Zing Forum

Reading

Open-source LLM Automated Evaluation Framework: A Local Benchmarking Solution Without API Keys

This article introduces an open-source LLM automated evaluation framework that supports comprehensive assessment of models like LLaMA, Mistral, and Phi-2 in terms of reasoning ability, latency, throughput, and memory usage. It enables automated continuous benchmarking and leaderboard updates via GitHub Actions.

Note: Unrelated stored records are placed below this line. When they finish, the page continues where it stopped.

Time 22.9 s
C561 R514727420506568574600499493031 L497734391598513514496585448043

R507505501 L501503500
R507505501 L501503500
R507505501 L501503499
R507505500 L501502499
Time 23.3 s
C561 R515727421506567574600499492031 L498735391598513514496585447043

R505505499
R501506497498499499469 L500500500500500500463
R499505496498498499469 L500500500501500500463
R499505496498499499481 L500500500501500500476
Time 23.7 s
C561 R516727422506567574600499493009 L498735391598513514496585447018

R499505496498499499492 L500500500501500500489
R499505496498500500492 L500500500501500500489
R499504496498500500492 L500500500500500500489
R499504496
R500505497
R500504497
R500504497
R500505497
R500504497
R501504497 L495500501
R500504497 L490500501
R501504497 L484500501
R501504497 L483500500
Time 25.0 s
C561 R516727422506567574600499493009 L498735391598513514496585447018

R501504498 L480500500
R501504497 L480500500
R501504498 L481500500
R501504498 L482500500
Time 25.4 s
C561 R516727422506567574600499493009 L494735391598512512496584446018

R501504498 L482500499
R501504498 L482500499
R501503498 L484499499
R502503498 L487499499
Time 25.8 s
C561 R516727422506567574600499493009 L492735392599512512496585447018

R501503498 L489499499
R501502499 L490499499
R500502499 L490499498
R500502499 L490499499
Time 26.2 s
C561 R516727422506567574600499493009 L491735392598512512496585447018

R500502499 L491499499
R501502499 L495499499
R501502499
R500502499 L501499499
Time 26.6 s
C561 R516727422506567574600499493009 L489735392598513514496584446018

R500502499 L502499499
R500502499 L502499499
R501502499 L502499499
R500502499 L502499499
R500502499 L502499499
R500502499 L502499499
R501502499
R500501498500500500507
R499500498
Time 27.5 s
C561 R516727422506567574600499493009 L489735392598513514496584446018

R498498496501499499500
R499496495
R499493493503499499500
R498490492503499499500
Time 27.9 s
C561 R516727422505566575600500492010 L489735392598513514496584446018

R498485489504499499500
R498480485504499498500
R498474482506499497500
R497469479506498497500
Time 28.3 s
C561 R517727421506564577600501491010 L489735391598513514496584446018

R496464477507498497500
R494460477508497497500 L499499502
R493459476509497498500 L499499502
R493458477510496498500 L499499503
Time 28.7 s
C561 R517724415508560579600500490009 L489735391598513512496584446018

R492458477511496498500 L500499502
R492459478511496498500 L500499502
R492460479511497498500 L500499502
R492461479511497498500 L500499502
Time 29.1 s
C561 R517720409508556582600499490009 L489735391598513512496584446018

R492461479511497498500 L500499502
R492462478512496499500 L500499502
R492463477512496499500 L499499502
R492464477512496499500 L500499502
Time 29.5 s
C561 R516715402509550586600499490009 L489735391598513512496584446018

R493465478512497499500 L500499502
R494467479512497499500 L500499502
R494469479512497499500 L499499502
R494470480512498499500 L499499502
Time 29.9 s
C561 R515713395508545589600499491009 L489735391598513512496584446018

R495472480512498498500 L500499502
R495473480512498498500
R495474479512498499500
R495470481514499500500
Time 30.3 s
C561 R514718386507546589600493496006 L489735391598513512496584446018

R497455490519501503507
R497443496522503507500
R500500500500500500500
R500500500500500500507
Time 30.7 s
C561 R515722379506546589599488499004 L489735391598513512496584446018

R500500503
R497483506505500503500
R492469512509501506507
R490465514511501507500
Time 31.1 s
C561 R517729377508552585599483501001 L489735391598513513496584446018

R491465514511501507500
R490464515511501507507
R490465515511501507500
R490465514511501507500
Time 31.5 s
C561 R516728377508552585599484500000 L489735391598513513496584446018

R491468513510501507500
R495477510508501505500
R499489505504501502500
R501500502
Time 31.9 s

LLM 评测基准测试开源模型HuggingFaceGitHub Actions自动化测试模型排行榜性能评估
Published 2026-04-12 12:41Recent activity 2026-04-12 13:24Estimated read 6 min
Open-source LLM Automated Evaluation Framework: A Local Benchmarking Solution Without API Keys
1

Section 01

Introduction to the Open-source LLM Automated Evaluation Framework: A Local Benchmarking Solution Without API Keys

This article presents an open-source LLM automated evaluation framework that supports comprehensive assessment of models such as LLaMA, Mistral, and Phi-2 in reasoning ability, latency, throughput, and memory usage. Built on HuggingFace Transformers and running locally, it requires no commercial API keys. Through GitHub Actions, it enables automated continuous benchmarking and leaderboard updates, addressing issues in open-source model evaluation like environmental differences, inconsistent standards, redundant work, and lack of transparency.

2

Section 02

Project Background and Motivation

With the explosive growth of open-source large language models, developers face difficulties in model selection. While commercial API services offer standardized evaluations, open-source model evaluation has many challenges: performance inconsistencies due to environmental differences, inconsistent evaluation standards, resource waste from repeated tool building, and lack of credibility due to irreproducible results. This framework aims to provide a complete automated benchmarking solution that runs locally without API keys.

3

Section 03

Core Evaluation Metrics

The framework evaluates models from four dimensions:

  1. Reasoning Ability Score: Assessed through 10 keyword-matching tasks (arithmetic, logic, common sense, sequence reasoning, etc.), where the score is the ratio of correctly completed tasks.
  2. Latency Performance: Measures the time to generate up to 50 tokens, including average latency, P50, and P90 latency.
  3. Token Throughput: Number of tokens generated per second, based on 3 independent tests.
  4. Memory Usage: RSS increment (MB) before and after model loading.
4

Section 04

Technical Architecture and Automation Mechanism

Project Structure: Includes CI workflows, main evaluation scripts, leaderboard generation scripts, model registry, result files, etc. Inference Engine: Uses HuggingFace Transformers, supports CPU/GPU, zero cost, controllable, privacy-safe, and easy to extend. Model Classification: ci_safe (e.g., distilgpt2), ci_borderline (e.g., gpt2-medium), local_only (e.g., Phi-2, Mistral-7B). GitHub Actions Automation: Triggered by code changes, scheduled tasks (every Sunday at 2 AM UTC), or manual triggers; automatically commits result files (raw data, leaderboard JSON, and Markdown).

5

Section 05

Local Usage and Community Contribution

Local Usage:

  • Basic evaluation: After installing dependencies, run run_benchmark.py (CI-safe models) to generate the leaderboard.
  • Large model evaluation: e.g., Phi-2 (requires 6GB memory), Mistral 7B (requires Ollama). Community Contribution: Fork the repository → add model configuration → local evaluation → submit a PR to expand the leaderboard to include more models.
6

Section 06

Application Scenarios

The framework is suitable for:

  1. Model Selection: Refer to the leaderboard to balance reasoning ability, speed, and memory usage.
  2. Performance Regression Testing: CI automated continuous evaluation to detect performance degradation in a timely manner.
  3. Hardware Selection: Memory usage data helps assess hardware compatibility.
  4. Academic Research: Standardized metrics and reproducible results provide a reliable data foundation.
7

Section 07

Limitations and Future Improvement Directions

Current Limitations: Reasoning ability depends on keyword matching, short text generation (≤50 tokens), and a single CI hardware environment. Future Improvements: Introduce complex tasks (multi-step reasoning, code generation), support long text evaluation, collect multi-hardware data to build prediction models, and integrate more inference backends (vLLM, TensorRT-LLM).